Il a été aidé par Catherine MEVEL et Anne WYVEKENS.

Mme WYVEKENS est chargée de recherche au CNRS et au Centre d’études des politiques sociales. Elle est également directrice de la recherche à l’Institut des hautes études de la sécurité intérieure. Elle a publié « La justice de proximité en Europe. Pratiques et enjeux », Editions Erès, 2001.

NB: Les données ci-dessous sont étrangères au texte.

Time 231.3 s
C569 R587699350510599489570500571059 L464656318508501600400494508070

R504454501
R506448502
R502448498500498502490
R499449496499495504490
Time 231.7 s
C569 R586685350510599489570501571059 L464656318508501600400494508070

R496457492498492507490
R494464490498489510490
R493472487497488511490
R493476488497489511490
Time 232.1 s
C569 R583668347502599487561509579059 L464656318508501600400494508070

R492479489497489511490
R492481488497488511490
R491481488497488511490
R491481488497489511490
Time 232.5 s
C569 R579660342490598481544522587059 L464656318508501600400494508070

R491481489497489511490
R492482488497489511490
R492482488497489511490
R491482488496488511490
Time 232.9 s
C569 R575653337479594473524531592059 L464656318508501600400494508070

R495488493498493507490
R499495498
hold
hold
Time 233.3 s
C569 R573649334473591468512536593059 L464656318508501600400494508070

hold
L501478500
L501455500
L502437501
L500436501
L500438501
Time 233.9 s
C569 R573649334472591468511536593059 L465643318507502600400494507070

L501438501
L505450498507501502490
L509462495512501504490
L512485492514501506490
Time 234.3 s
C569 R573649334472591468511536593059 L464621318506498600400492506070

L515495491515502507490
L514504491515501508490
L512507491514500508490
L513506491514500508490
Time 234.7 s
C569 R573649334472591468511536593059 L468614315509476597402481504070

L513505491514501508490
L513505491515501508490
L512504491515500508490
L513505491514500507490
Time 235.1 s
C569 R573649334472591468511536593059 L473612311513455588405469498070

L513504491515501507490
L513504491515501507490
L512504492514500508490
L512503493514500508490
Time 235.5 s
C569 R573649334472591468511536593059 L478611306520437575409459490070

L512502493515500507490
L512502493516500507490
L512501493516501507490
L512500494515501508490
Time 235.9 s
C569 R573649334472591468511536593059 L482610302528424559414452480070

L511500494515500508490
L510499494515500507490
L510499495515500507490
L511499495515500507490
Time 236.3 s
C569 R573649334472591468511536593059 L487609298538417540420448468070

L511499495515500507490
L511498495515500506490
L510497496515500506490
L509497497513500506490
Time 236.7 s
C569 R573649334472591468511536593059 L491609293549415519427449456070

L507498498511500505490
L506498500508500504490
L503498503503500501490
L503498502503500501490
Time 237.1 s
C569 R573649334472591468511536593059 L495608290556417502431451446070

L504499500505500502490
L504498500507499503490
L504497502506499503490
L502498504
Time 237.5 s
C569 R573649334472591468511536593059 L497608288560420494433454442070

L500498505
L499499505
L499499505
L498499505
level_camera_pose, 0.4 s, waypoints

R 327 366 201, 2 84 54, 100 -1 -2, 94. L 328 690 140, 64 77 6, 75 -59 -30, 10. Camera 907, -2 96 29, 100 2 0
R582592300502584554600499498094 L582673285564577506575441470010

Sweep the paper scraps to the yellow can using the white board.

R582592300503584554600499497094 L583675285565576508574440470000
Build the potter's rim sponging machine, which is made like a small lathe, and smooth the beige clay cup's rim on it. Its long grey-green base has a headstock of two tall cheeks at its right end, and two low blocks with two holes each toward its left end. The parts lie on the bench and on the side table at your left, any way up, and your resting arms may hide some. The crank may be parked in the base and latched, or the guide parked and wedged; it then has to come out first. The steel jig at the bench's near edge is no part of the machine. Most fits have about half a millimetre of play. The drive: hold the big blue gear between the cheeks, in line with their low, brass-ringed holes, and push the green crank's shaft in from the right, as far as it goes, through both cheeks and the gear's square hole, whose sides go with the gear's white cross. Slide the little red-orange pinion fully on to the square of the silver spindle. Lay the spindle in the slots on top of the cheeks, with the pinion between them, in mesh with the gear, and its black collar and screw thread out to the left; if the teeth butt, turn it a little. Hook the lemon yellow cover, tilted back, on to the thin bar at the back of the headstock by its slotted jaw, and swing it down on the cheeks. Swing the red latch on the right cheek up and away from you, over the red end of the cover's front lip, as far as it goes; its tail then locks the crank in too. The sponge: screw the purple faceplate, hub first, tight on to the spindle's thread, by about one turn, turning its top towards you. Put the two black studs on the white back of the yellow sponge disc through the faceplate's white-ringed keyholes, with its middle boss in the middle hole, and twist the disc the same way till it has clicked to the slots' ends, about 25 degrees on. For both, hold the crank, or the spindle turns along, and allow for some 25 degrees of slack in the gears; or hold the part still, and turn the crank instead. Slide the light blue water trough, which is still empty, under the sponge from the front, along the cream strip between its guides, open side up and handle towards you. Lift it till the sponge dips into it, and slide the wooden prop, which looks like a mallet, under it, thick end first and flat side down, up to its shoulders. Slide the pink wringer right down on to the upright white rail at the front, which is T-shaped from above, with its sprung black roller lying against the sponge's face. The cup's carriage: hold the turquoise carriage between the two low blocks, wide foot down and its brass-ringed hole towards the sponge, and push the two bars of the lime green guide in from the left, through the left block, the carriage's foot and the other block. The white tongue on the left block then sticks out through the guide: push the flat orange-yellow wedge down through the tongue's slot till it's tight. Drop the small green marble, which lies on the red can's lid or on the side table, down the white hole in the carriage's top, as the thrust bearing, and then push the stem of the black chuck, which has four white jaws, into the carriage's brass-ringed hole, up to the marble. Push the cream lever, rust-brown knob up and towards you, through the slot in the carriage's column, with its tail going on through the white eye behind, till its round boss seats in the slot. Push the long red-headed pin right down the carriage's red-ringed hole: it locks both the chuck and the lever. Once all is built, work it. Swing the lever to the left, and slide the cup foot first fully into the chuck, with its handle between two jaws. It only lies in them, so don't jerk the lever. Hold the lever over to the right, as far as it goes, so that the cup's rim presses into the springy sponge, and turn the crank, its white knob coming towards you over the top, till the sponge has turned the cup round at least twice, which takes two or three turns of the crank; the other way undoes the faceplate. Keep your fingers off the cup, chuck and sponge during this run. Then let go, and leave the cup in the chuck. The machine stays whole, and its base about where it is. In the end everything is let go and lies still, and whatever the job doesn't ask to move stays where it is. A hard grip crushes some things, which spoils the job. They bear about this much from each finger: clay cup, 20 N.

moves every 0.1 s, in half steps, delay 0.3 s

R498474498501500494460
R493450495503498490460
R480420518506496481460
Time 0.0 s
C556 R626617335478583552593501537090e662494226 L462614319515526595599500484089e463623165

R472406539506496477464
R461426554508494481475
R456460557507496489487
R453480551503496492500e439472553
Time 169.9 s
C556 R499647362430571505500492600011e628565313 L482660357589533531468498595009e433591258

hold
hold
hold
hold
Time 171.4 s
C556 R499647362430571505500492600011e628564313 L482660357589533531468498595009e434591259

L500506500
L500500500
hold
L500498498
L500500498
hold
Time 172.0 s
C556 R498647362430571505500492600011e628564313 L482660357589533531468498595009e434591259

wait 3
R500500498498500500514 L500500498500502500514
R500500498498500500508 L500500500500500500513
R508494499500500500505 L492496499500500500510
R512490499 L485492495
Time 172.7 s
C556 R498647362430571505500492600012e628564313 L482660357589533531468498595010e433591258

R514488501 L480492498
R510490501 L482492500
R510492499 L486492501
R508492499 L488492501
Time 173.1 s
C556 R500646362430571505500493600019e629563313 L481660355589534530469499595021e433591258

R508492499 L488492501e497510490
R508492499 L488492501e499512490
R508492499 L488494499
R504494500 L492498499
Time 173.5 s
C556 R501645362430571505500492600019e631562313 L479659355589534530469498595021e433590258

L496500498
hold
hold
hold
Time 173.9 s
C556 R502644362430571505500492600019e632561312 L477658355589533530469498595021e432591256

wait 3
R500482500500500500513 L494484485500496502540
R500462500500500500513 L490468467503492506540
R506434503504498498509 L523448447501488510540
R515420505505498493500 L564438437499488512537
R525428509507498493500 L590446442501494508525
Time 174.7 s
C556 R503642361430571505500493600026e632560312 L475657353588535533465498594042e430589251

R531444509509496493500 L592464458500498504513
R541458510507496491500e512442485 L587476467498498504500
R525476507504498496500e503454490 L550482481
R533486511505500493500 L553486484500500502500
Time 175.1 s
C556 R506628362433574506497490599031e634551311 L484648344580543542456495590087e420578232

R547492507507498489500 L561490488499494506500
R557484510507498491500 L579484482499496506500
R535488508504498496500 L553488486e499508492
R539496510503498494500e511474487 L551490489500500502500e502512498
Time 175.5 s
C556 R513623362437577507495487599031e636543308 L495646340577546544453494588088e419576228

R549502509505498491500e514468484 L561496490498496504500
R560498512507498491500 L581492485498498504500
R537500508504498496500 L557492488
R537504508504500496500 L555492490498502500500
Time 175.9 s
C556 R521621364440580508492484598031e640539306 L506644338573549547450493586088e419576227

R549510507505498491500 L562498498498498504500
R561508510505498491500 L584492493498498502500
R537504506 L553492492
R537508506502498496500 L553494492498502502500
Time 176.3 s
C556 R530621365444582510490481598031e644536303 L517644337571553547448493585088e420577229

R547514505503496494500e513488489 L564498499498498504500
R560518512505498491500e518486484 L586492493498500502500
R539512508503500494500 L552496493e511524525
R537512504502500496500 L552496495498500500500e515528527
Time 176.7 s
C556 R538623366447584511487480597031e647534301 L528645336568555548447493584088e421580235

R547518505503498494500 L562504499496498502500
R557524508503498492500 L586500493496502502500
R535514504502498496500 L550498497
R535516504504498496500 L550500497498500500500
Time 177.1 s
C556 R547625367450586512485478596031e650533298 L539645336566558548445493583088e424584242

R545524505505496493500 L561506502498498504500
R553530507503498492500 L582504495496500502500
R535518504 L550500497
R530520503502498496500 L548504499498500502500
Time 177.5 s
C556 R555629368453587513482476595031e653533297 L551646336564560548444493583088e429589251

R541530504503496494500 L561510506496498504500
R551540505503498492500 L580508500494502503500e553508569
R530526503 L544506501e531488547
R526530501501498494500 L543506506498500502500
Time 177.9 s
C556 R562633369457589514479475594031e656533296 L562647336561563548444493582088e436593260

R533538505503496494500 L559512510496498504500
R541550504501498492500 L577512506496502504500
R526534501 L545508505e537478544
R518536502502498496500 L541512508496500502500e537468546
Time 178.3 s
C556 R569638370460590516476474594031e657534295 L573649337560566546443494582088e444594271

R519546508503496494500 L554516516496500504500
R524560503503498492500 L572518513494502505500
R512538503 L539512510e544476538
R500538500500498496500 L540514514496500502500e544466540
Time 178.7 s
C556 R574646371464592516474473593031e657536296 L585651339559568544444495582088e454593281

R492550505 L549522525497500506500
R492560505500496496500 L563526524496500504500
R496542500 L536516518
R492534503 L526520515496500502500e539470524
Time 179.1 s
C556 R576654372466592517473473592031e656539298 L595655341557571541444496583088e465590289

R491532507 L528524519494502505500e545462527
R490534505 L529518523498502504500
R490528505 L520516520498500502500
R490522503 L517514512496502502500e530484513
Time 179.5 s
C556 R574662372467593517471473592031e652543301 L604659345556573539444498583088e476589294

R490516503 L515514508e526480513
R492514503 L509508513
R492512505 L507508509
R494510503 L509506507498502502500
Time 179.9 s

Mme MEVEL est sociologue, chargée de recherche au Centre d’études des politiques sociales.
Dans le livre « Faire société »est réalisé un examen de la politique de la Ville aux Etats-Unis et en France. Les auteurs comparent les solutions apportées, dans ces deux pays, à la crise urbaine.
On peut s’interroger sur le choix des Etats-Unis comme point de comparaison. En effet, pour nombre de Français, les Etats-Unis sont le parfait exemple du pays qui ne dispose pas d’une politique de la Ville. D’ailleurs, selon les auteurs,« si en France nous avons lancé, depuis vingt ans maintenant, une politique de la Ville, si nous avons promulgué nombre de lois faisant de la mixité sociale dans l’habitat une ardente obligation pour les communes urbaines, n’est-ce pas afin d’éviter à nos cités de connaître une dérive à l’américaine ? ». Par conséquent, une telle comparaison devrait servir à démontrer l’utilité de la politique française face à l’absence de volonté qui paraît de mise sur ce sujet en Amérique. Les auteurs reconnaissent d’ailleurs qu’ils étaient plus ou moins habités, au départ, par une telle intention. Ce qui les a incité à choisir les Etats-Unis comme point de comparaison, c’est l’émergence, au sein des villes françaises, de lignes de fracture évoquant celles qui caractérisent la ville américaine. Il est possible de dire, qu’aujourd’hui, les crises urbaines française et américaine sont à peu près de même nature. Mais, pour que cette comparaison ne soit pas dénuée d’intérêt, il faut qu’elle soit réalisée sans une condamnation par avance de la réponse

américaine, par une lecture de celle-ci qui n’y verrait que l’absence d’une démarche équivalente à la réponse française. Pour éviter cela, les auteurs ont d’abord commencé par un travail d’identification

de la ligne suivie aux Etats-Unis, pour ensuite seulement, définir la politique française par-rapport à la politique américaine.
Aujourd’hui la crise urbaine correspond, que ce soit en France ou aux Etats-Unis, à une fracture, une séparation de la société. Le problème posé par la nouvelle question urbaine réside donc dans le

fait de savoir comment surmonter cette fracture, cette séparation. C’est-à-dire comment faire société ?
I – L’option place ou l’option people :
Pour enrayer ce problème, il existe deux possibilités : soit traiter les lieux en question (option « place »), soit s’occuper des gens qui s’y trouvent confinés (option « people »).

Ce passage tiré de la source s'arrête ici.